Er is inderdaad in meer of mindere mate sprake van een personeelstekort in de IT-sector. Maar het gaat mij te ver om, zoals een aantal bedrijven doet, periodiek te roepen over het onloyale gedrag van werknemers en het grote verloop. Het tekort aan goed personeel heeft er in bijna alle gevallen mee te maken dat mensen het bedrijf om bovengenoemde redenen verlaten en in veel minder mate dat mensen moeilijk te werven en op te leiden zijn.
Voor bedrijven die hun toekomst willen zekerstellen, is het dus van essentieel belang om alle (rand)voorwaarden te creëren om goed personeel te behouden. In verband met groei en ‘vervanging’ moeten er goede wervingscampagnes worden gehouden.
Strakke en goed gedefinieerde concurrentiebedingen hebben in dit perspectief veelal weinig waarde.
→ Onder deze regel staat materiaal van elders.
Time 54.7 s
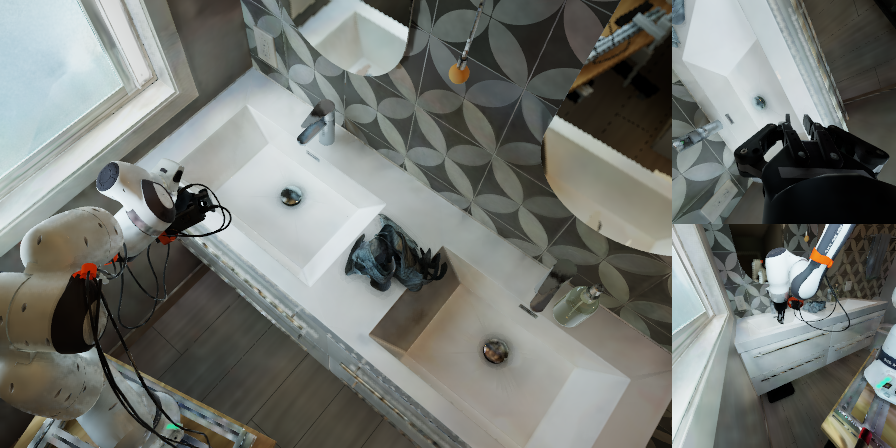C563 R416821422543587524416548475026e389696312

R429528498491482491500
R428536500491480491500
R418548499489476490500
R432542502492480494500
Als voorbeeld noem ik de zaak die eerder dit jaar was aangespannen door een werknemer. Zijn werkgever verbood hem op straffe van het concurrentiebeding de overstap van Adecco naar Randstad. Na tussenkomst van de kantonrechter mocht hij bij zijn nieuwe werkgever beginnen en bleef alleen een flinterdun relatiebeding over. Als pikant detail dient nog te worden vermeld dat de kantonrechter het concurrentiebeding niet meer van deze tijd noemde.
Er zijn overigens nog veel manieren waarop je als werknemer de werkgever dusdanig kunt manipuleren dat het concurrentiebeding van nul en generlei waarde meer is. Hierbij teken ik direct aan dat het niet mijn stijl is, maar indien een werkgever het te bont maakt, zijn er ook voor de werknemer voldoende ‘stokken’ om de werkgever te slaan.